But there is an obvious opportunity, but you are going to have to go down the market cap spectrum to access it.
Small-cap stocks are historically cheap today.
According to data calculated by Bank of America, small caps have historically traded at a long-term average trailing P/E ratio of 18.3x. Today, they trade at 12.2x.
On a forward P/E basis, small cap stocks typically trade at 15.3x. Today, they trade at 10.8x.
See the chart below for full details.
Historically, the smaller the company, the greater long-term performance.
The below chart with data from 1926 to 2020 shows this pattern nicely.
Source: Carlson Cap
While you could buy the index, for example, the S&P 600 small cap index, through an ETF, I would recommend just picking stocks that look cheap yet have attractive valuations.
I’m going to give you three examples of names that are just too cheap.
Before we get into the names, I want to warn you that these stocks are micro-caps.
The definition of a micro-cap isn’t precise, but I generally define them as stocks with market caps of less than $250 million.
Micro-caps are illiquid and hard to buy. You have to be patient.
When buying a micro-cap, be sure to use a limit (never enter a “market” order!).
All right. With that out of the way, let’s discuss three stocks that are absurdly cheap.
I will go in alphabetical order.
Dirt-Cheap Small-Cap Stock #1: Cipher Pharma (CPHRF)
Cipher is a cheap, Canadian specialty pharma company that has a promising pipeline. Insiders own over 40% of shares outstanding ensuring that incentives are aligned.
Cipher’s biggest product is an acne medication (sold in the U.S. as Absorica and in Canada as Epuris). Canadian sales are growing while U.S. sales are shrinking. However, taken together the business is stable.
But the exciting part of the Cipher story is its pipeline.
It has two drugs progressing to phase III trials. (MOB-015 for nail fungus and Piclidenoson for psoriasis).
These drugs could be worth multiples of the company’s current valuation.
Despite this potential, Cipher trades at just 7x free cash flow or just 4.8x if you back out net cash on Cipher’s balance sheet.
Dirt-Cheap Small-Cap Stock #2: RediShred (RDCPF)
RediShred is a Canada-based, leading document destruction services company.
Insiders own more than 30% of the company.
It has grown revenue at a 31% CAGR and EBITDA at an 80% CAGR over the past 10 years through organic and inorganic growth.
Future growth is poised to continue yet the stock trades at just 4.7x annualized EBITDA and 6.7x annualized free cash flow.
Dirt-Cheap Small-Cap Stock #3: Zedge, Inc (ZDGE)
Zedge is an app developer that is best known for its Zedge wallpaper and ringtones which are available primarily for Android phones.
Recently, Zedge announced the acquisition of a mobile game called GuruShots. The game is a photography contest game whose users primarily come from iOS.

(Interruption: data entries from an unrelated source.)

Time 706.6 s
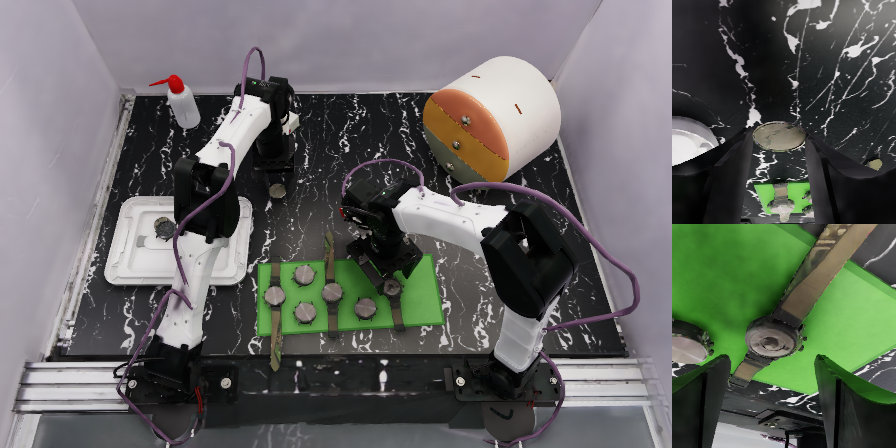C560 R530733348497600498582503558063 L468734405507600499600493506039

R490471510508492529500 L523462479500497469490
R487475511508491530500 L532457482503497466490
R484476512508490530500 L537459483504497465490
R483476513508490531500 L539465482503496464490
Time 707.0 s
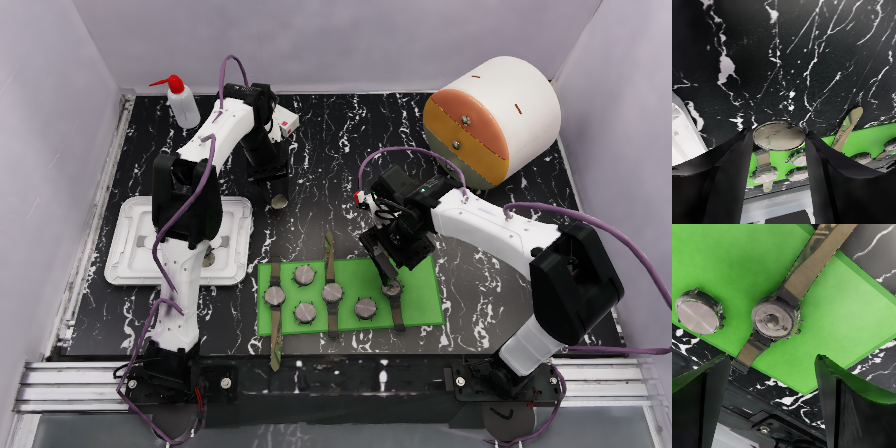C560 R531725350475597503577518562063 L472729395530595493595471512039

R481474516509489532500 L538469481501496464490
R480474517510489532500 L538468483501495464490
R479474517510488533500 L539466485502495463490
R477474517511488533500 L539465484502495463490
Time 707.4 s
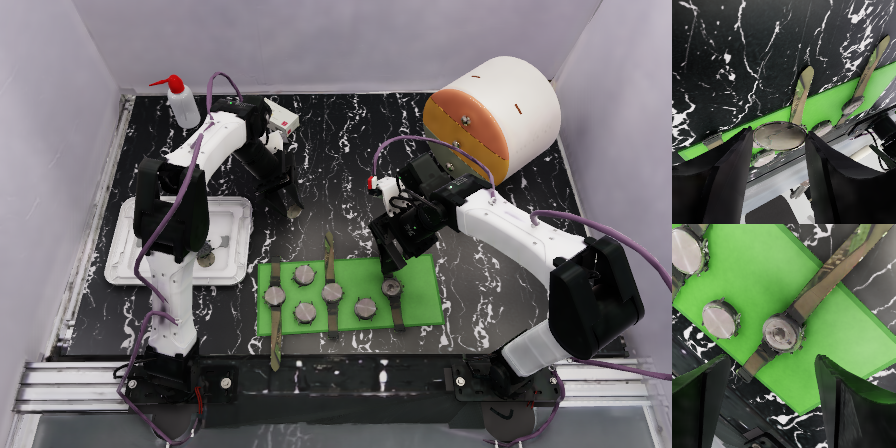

Management believes strongly that it can increased growth and monetization for GuruShots and drive future upside.
Despite year-to-date revenue and EBITDA growth of 34% and 44%, respectively, Zedge trades at just 2x EBITDA.
This valuation makes no sense.
Management recently announced a share repurchase authorization for 10% of shares outstanding.
In summary, nobody knows when the bear market will end. But history suggests you will do well if you invest in small and micro-cap stocks over the long term, especially given the depressed valuations currently seen in the market.